Aimée d'un chant de rivière - Pierrette Micheloud
Aimée d'un chant de rivière
Aimée d'un chant de rivière
Le givre fond sur tes cils
Ta prison blanche se craquelle.
Je prends mon vol. L'oie sauvage
Des monts ancestraux de la lune
M'a prêté ses ailes.
Je fends les géométries
Que l'école m'apprenait.
Notre planète embellie
De ton rire, perle ou galet
Tes cheveux à claire-voie de l'ombre.
Déjà la main se prononce
Pour une soie non filée.
À l'eau vive l'eau dit ton visage.
Pierrette MICHELOUD
(1920-2007)
1993
[En amont de l'oubli]
"Qu'est-ce qu'aimer ?" questionne le poète.
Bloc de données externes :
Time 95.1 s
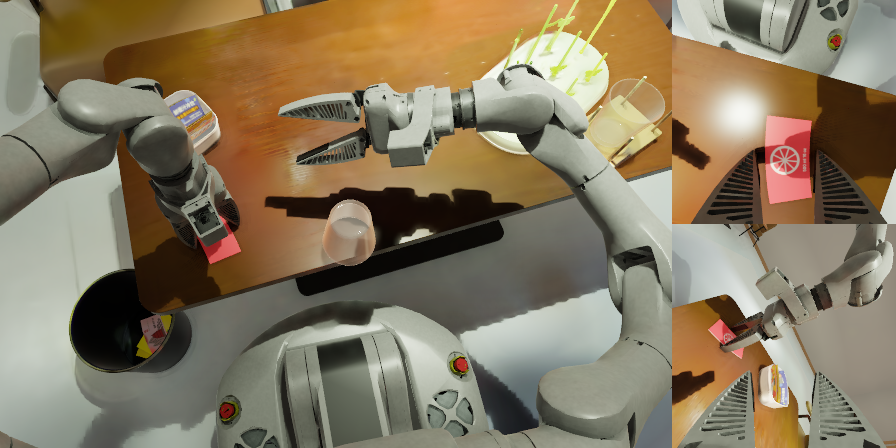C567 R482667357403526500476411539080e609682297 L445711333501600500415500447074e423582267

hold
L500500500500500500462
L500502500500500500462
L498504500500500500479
Son parcours lui apprend que c'est avant tout circonscrire la mort, la dissoudre. Pierrette Micheloud, originaire de Vex, village des Alpes valaisannes, suivit des études classiques à Neuchâtel et Lausanne, puis Oxford et Paris. À partir de 1952, elle se partagea entre cette dernière ville et sa Suisse natale. Poète et peintre, elle collabora à de nombreux périodiques et fonda avec Édith Mora le Prix Louise-Labé (1964), dont elle présida le jury de 1985 à 1999. Elle a publié, en un demi-siècle, plus d’une vingtaine de recueils [Tout un jour toute une nuit ; Les Mots, la Pierre ; Elle, vêtue de rien], dont plusieurs ont été récompensés par des prix prestigieux. Au lendemain de sa disparition, survenue en novembre 2007, une fondation portant son nom a été créée, afin de perpétuer son œuvre plastique et littéraire.
"Nature, femme, quête de la conscience" : de ces trois fonds d'inspiration, sa poésie embrasse l'univers d'une voix généreuse et passionnée."L'artisane du verbe", qu'elle se veut être, se révèle dans ces deux vers :
Libérer le chant
De la sclérose des mots.
D'où la vie et la magie qui se dégagent de sa poésie. Dans les Cahiers de la Baule n° 72, la poétesse Andrée Chedid écrit:
"Je la connais fidèle à son destin de poète. Je la sais inscrite dans la simplicité, dans la force, dans l'élan de chaque saison, de chaque jour. Je la devine semblable à ce père qu'elle évoque : Taillant la pierre pour en dégager le vocable transparent."